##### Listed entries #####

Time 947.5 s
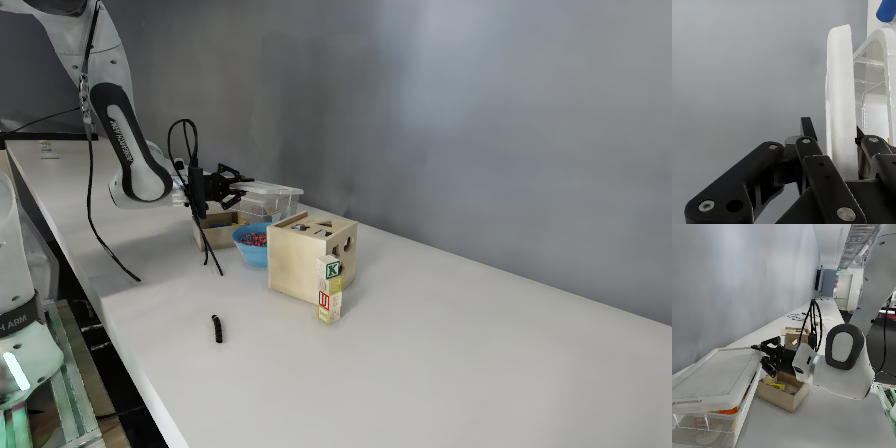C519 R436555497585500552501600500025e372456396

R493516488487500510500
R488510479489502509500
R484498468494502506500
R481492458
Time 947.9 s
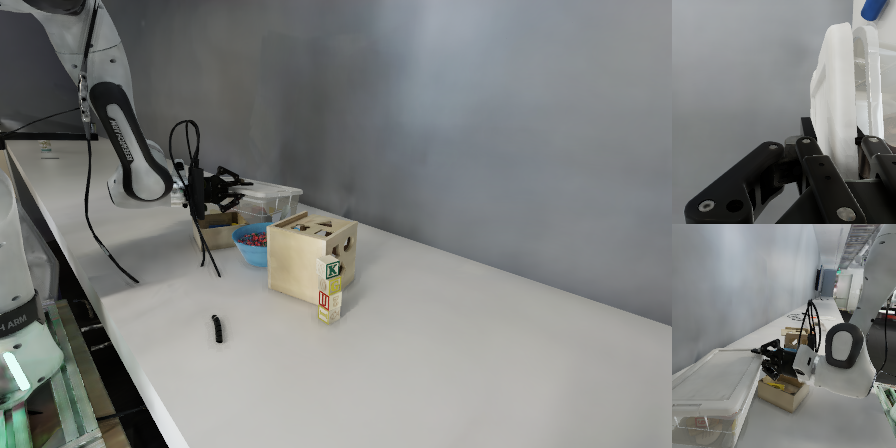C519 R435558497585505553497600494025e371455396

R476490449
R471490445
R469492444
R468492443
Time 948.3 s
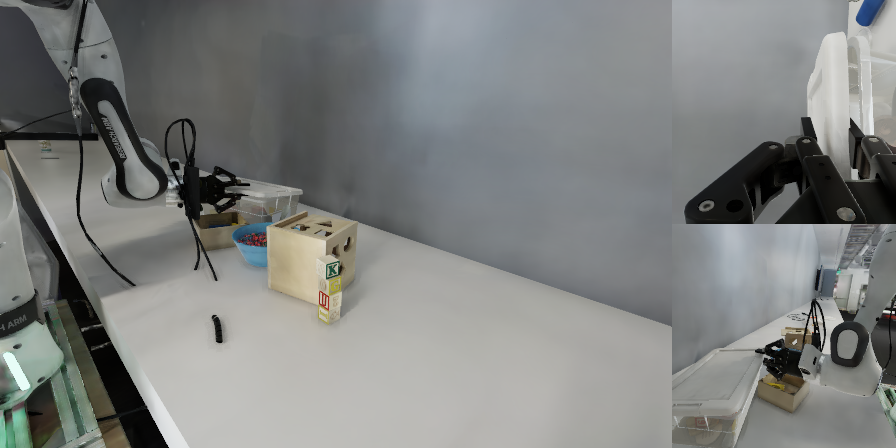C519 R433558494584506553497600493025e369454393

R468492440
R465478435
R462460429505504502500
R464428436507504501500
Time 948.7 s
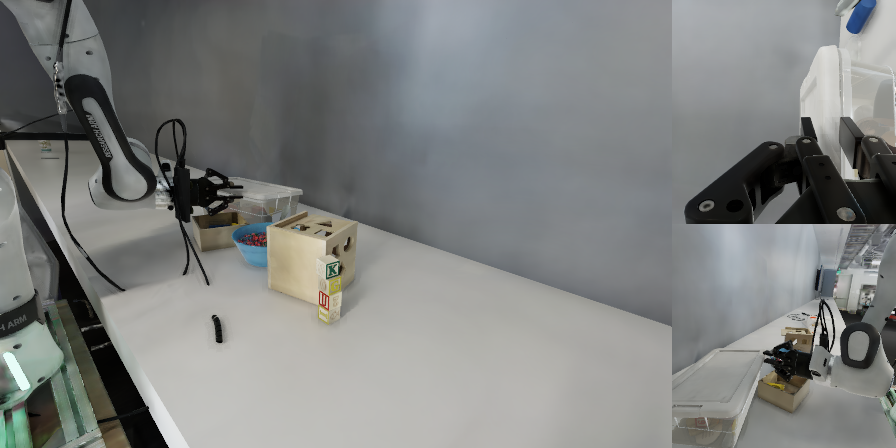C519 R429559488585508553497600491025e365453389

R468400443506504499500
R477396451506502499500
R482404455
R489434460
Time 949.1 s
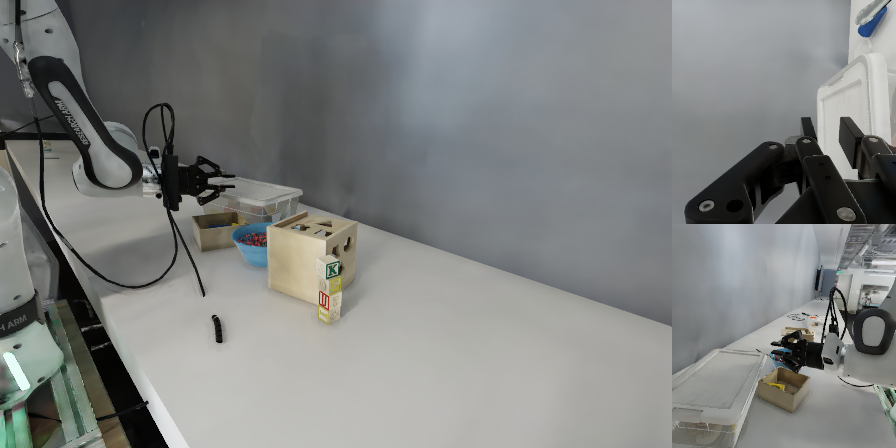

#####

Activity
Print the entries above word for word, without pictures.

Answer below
Time 947.5 s
C519 R436555497585500552501600500025e372456396

R493516488487500510500
R488510479489502509500
R484498468494502506500
R481492458
Time 947.9 s
C519 R435558497585505553497600494025e371455396

R476490449
R471490445
R469492444
R468492443
Time 948.3 s
C519 R433558494584506553497600493025e369454393

R468492440
R465478435
R462460429505504502500
R464428436507504501500
Time 948.7 s
C519 R429559488585508553497600491025e365453389

R468400443506504499500
R477396451506502499500
R482404455
R489434460
Time 949.1 s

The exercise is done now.